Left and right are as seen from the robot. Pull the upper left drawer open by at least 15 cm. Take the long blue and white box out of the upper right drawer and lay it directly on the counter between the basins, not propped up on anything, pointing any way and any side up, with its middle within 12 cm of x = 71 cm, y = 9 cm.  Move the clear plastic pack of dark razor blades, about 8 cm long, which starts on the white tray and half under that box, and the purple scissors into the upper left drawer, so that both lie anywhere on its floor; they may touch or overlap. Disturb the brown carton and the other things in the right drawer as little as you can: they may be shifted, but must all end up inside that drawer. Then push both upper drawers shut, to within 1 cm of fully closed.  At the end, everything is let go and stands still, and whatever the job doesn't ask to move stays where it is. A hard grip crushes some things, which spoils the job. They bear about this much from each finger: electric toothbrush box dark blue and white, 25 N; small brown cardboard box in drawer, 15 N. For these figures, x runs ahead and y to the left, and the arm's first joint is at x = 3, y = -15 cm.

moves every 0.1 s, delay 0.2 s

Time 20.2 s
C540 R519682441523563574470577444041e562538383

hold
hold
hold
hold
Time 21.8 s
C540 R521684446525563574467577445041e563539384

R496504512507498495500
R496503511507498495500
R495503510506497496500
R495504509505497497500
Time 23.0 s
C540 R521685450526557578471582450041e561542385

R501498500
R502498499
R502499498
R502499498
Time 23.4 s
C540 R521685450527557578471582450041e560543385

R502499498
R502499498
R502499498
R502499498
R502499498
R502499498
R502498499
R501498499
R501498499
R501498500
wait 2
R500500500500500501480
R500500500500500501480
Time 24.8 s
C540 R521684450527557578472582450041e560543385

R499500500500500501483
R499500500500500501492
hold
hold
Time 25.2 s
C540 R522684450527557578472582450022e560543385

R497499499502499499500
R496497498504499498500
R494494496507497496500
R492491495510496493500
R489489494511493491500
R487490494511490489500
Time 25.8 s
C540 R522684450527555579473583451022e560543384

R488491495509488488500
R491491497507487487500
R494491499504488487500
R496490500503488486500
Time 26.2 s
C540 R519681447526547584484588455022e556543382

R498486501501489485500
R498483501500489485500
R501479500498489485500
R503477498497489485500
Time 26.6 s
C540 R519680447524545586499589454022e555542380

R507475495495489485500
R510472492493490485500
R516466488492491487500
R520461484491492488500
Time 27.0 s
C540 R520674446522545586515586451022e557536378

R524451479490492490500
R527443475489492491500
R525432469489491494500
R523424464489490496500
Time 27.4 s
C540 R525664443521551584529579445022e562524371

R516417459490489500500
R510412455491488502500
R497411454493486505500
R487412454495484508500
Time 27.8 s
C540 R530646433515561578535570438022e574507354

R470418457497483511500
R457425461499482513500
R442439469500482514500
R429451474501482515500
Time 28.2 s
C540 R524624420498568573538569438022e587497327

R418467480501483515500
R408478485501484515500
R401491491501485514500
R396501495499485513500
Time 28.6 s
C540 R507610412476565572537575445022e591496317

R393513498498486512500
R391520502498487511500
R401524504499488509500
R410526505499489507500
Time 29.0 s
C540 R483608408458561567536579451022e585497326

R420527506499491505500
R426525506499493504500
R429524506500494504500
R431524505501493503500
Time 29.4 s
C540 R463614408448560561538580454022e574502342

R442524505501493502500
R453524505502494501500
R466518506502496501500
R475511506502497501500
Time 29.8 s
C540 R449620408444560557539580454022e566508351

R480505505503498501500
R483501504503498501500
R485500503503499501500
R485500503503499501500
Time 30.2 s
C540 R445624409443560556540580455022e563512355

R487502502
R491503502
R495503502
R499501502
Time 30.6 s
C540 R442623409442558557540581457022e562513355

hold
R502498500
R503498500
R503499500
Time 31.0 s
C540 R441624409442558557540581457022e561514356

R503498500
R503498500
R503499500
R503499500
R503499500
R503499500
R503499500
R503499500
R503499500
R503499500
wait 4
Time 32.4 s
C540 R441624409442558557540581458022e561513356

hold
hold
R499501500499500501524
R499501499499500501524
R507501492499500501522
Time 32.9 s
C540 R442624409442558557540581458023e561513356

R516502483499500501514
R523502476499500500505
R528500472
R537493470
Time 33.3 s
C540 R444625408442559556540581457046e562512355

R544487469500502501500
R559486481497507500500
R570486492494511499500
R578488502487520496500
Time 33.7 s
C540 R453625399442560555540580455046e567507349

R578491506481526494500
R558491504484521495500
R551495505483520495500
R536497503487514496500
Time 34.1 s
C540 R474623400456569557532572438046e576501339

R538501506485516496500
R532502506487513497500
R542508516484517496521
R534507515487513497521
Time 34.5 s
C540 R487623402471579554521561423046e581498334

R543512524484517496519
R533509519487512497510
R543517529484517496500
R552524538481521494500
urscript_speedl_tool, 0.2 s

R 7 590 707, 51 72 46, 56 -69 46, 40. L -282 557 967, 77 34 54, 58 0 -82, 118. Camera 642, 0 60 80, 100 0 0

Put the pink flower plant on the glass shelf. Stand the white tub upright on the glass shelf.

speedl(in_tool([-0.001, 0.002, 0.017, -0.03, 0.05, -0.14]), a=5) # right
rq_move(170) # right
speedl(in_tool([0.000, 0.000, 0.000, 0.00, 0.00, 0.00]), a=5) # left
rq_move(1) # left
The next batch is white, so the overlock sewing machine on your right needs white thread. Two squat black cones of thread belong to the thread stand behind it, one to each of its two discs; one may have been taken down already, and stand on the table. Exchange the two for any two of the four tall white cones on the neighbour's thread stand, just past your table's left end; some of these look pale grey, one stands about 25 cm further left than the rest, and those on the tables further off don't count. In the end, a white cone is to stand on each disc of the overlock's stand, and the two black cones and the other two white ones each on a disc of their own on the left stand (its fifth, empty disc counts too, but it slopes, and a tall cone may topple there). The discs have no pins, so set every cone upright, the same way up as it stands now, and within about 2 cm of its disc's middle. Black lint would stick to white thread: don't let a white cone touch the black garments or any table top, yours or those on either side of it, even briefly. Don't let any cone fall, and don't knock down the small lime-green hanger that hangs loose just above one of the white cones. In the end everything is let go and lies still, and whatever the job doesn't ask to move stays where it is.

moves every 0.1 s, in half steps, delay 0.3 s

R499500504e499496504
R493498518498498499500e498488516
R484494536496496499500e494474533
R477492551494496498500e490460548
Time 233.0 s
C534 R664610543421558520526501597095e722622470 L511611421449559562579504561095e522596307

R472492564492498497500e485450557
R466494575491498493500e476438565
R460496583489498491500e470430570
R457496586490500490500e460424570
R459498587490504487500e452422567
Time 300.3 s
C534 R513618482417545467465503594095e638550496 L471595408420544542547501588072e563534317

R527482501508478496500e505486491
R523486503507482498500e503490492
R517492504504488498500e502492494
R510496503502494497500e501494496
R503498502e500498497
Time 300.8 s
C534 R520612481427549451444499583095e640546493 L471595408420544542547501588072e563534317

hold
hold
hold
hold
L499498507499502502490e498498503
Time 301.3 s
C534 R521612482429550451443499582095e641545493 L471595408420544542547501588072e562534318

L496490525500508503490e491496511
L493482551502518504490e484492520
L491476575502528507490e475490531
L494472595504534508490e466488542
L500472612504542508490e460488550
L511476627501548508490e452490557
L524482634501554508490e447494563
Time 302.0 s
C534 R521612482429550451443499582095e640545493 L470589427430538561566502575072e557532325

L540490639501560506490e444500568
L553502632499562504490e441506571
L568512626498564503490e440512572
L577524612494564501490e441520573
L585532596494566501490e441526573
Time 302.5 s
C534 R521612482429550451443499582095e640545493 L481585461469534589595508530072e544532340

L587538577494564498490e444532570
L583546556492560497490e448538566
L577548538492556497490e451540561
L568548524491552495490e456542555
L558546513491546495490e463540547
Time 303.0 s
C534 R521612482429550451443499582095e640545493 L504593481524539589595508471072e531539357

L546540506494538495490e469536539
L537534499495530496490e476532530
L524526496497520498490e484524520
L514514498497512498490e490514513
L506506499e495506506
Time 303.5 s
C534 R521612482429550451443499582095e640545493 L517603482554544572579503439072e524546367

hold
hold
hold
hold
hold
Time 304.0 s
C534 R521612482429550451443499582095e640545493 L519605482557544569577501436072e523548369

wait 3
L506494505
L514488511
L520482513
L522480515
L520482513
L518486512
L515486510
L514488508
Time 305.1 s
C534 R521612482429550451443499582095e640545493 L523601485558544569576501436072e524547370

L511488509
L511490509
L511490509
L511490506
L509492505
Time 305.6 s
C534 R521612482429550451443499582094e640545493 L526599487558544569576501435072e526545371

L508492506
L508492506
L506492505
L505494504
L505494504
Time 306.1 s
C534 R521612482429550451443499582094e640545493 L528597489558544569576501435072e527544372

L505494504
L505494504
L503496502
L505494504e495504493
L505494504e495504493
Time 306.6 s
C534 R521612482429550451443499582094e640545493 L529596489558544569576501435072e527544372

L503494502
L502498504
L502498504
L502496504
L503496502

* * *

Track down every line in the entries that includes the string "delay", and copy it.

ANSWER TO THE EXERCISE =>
moves every 0.1 s, delay 0.2 s
moves every 0.1 s, in half steps, delay 0.3 s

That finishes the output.